I believe the whole world is a series of infinite possible Rorschach tests—potential reflections of myself— when I approach things and phenomena with intentional awareness. For example, when I noticed the caterpillars' repeat visitations, because I sought meaning from what was essentially a generally commonplace occurrence, they reflected back to me insight of my inner world and served as a reminder of my therapeutic and spiritual path. Simply because I actively chose to use the outside world as a mirror for my often just out of reach inner world, not because things or others are inherently meaningful or divine messengers (not that I’ve got evidence for anyhow, but wouldn’t that be a wonderful thing…). The quote “We don't see the world as it is, but as we are”, attributed to Anaïs Nin (however some believe she was paraphrasing Immanuel Kant), speaks a truth that resonates with me. That the mindset I am in, whether by conscious choice or when I’m in automaton or reactive mode, is how I will experience the world…or more accurately, my world. Which is the only world I can truly know.

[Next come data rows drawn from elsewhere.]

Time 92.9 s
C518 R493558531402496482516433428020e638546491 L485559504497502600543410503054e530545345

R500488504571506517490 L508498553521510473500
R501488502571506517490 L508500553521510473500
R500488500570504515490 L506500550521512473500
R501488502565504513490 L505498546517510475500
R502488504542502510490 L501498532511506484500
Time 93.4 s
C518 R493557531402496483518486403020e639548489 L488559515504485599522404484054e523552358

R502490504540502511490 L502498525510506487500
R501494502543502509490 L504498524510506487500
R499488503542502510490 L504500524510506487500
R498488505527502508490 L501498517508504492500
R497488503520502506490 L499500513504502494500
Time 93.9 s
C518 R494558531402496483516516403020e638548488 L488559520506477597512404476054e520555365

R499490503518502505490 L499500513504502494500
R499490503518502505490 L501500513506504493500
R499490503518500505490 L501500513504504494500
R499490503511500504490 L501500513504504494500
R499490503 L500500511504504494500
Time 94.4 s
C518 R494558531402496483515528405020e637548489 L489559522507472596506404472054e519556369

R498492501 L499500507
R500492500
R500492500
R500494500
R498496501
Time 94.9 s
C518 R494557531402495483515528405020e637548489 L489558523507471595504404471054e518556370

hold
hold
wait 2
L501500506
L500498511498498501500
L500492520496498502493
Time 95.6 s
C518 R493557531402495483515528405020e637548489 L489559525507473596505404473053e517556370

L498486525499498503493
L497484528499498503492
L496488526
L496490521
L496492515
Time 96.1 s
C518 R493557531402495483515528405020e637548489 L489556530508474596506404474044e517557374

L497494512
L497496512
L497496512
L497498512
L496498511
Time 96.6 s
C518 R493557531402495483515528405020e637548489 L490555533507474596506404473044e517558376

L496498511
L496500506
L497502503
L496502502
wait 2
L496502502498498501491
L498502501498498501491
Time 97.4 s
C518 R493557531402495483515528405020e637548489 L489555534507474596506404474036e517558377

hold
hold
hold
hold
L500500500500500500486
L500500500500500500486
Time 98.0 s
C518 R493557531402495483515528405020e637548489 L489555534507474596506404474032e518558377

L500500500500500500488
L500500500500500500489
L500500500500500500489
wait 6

I alone as an adult am responsible for my experience of the world, ultimately. This is also a mantra of mine. Of course, it’s not always easy to do or is even possible. But it is an idealised path I want to continue to be redirected to, to journey on, to return to...again and again and again. It often takes strange and sometimes convoluted paths for me to get to the places I need to be, that are hinted at when I am spiritually engaged with myself. Sometimes they require me to visit other lands, other influences, other perspectives, other mindsets. And I need to continually monitor and be conscious of what I am allowing to influence and shape my mind, the most important resource I have and the mediator of my state of being and reality.